By Greg Bensinger
Feb. 27 (Bloomberg) -- The Denver Post, the city’s only major newspaper after the Rocky Mountain News shuts down, can turn a profit this year, said William Dean Singleton, its owner.
Today’s edition of the Rocky will be its last, E.W. Scripps Co., its publisher, said yesterday. Scripps is pulling out of Denver after failing to find a buyer for the unprofitable Rocky and turning over its stake in an eight-year-old joint operating agreement to Singleton’s MediaNews Group Inc.
“This dramatically improves the finances of the Denver Post” because joint publishing was weighing on costs, Singleton, chief executive of MediaNews, said in an interview. “We can return to profitability this year.”
The Denver Post will face the same deepening decline in advertising sales and circulation that shuttered Rocky Mountain News, said Ken Doctor, an analyst with Outsell Inc. in Burlingame, California. Publishers including New York Times Co. have said ad revenue are poised to fall further this year.
“Even as the Post picks up readers, adding to its rate base, it will have a hard time pricing up advertising in a time of ad cutbacks,” Doctor said. “They suddenly find themselves confronting the same market conditions with no partner to share lots of the costs.”
Combined average circulation for the two newspapers fell 6.6 percent to 420,867 during the six months ended Sept. 30 compared with the same period a year earlier, according to the Audit Bureau of Circulations.
‘Risk of Default’
In December, Moody’s Investors Service reduced its rating on $962 million in MediaNews’s debt by three levels to Caa3, the third-lowest grade, citing rising concern the publisher may violate loan covenants.
Moody’s said at the time in December MediaNews faced a “heightened risk of near-term default” under a recently amended secured credit agreement, as well as potential difficulty refinancing a revolving credit line in December.
“Having a competitor exit one of its markets might provide some short-term relief in Denver, but they’re not out of the woods yet,” said Mike Simonton, a credit analyst for Fitch Ratings. “MediaNews has their work cut out for them in Denver and their other markets in order to generate enough cash flow to remain in compliance with their covenants.”

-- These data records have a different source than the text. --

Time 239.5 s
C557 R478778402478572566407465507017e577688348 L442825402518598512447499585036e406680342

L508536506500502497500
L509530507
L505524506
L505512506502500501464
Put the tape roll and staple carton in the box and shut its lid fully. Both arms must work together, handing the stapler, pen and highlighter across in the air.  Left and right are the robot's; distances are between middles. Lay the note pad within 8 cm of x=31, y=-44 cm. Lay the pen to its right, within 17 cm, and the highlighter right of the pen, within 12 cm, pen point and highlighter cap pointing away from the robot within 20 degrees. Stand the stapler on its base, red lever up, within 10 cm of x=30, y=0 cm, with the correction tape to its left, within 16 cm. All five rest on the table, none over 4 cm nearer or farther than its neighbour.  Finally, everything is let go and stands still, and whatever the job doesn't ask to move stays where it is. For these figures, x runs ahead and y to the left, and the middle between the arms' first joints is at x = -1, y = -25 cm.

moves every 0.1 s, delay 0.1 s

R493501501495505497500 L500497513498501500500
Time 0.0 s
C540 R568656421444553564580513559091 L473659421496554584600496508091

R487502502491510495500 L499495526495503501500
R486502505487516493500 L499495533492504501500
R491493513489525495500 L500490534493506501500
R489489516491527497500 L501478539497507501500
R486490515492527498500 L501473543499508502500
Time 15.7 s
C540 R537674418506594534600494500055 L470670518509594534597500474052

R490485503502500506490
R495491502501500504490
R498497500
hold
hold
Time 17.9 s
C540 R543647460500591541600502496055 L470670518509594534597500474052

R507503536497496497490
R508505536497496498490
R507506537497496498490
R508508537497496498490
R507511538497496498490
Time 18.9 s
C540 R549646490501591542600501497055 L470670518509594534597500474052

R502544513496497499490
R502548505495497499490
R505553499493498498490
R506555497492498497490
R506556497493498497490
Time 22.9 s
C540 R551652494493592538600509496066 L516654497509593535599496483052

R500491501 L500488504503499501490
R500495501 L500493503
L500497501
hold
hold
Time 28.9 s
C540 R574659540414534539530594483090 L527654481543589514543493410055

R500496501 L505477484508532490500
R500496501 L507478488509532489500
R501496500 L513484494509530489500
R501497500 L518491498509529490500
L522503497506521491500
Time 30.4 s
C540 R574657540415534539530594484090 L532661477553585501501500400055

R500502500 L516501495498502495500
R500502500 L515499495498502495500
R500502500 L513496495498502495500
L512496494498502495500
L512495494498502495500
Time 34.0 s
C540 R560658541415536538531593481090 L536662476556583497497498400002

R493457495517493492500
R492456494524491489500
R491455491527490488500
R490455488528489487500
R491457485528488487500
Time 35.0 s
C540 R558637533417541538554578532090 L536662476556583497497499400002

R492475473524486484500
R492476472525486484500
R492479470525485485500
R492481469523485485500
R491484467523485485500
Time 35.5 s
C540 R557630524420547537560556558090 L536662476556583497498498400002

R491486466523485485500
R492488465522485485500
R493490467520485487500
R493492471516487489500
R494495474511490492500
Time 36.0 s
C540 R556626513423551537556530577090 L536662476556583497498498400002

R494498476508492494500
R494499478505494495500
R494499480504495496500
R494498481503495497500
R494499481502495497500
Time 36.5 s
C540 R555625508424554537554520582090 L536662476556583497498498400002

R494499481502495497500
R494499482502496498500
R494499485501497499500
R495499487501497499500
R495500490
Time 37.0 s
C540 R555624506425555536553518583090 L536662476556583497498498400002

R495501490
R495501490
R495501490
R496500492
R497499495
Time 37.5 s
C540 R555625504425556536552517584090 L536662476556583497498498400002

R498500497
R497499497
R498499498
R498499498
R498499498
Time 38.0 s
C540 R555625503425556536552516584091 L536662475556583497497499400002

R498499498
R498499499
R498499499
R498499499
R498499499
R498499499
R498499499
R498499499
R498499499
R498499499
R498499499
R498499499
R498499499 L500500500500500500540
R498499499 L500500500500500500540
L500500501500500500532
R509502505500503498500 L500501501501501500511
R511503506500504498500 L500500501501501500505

MediaNews has about $450 million in bonds, according to Bloomberg data. The Denver-based publisher’s 6.375 percent note due April 2014 was valued Feb. 20 at 4.25 cents on the dollar, yielding 153.74 percent, according to Trace, the bond-price service of the Financial Industry Regulatory Authority.
‘Another Era’
“There’s no question the debt we carry today was designed for another era,” Singleton said. MediaNews is up to date on its debt servicing payments, he said.
The Denver Post, which Singleton owns through MediaNews, will win most of the Rocky’s subscribers beginning Feb. 28, said Jim Nolan, a spokesman for the Denver Newspaper Agency, which manages the joint operating agreement.
Employees that arranged advertising and other operations for both newspapers will remain, working exclusively for the Denver Post, Nolan said. The Rocky’s 235-member staff will remain on the payroll until April 28.
“The challenges in terms of advertising are the same as in any city,” Singleton said.
The Denver Post this month eliminated six editing positions, including that of Gary Clark, managing editor of news, in part to make room in the budget to hire from the Rocky, Singleton said.
Hiring From the Rocky
Greg Moore, the Post’s editor, told employees in a memo yesterday that he had hired about 10 reporters and editors from the Rocky Mountain News. “I know there’s no more room in the budget” to hire anyone else, Moore said in an interview.
Industrywide print ad sales suffered their worst plunge in at least 37 years in the third quarter, according to the Newspaper Association of America.
Hearst Corp. is seeking to sell its Seattle Post- Intelligencer and may close it if no buyer is found. The company said this week it may sell or shut the San Francisco Chronicle if it can’t cut enough jobs. Gannett Co.’s Tucson Citizen newspaper in Arizona is also on the block and the publisher said it will close if a buyer isn’t found by March 21.
“The revenue picture is more challenging than it’s ever been,” Mark Contreras, Scripps senior vice president of newspapers, said in an interview. “Every market is challenged.”
He said the Rocky lost $16 million last year and cost about $2 million a month to run.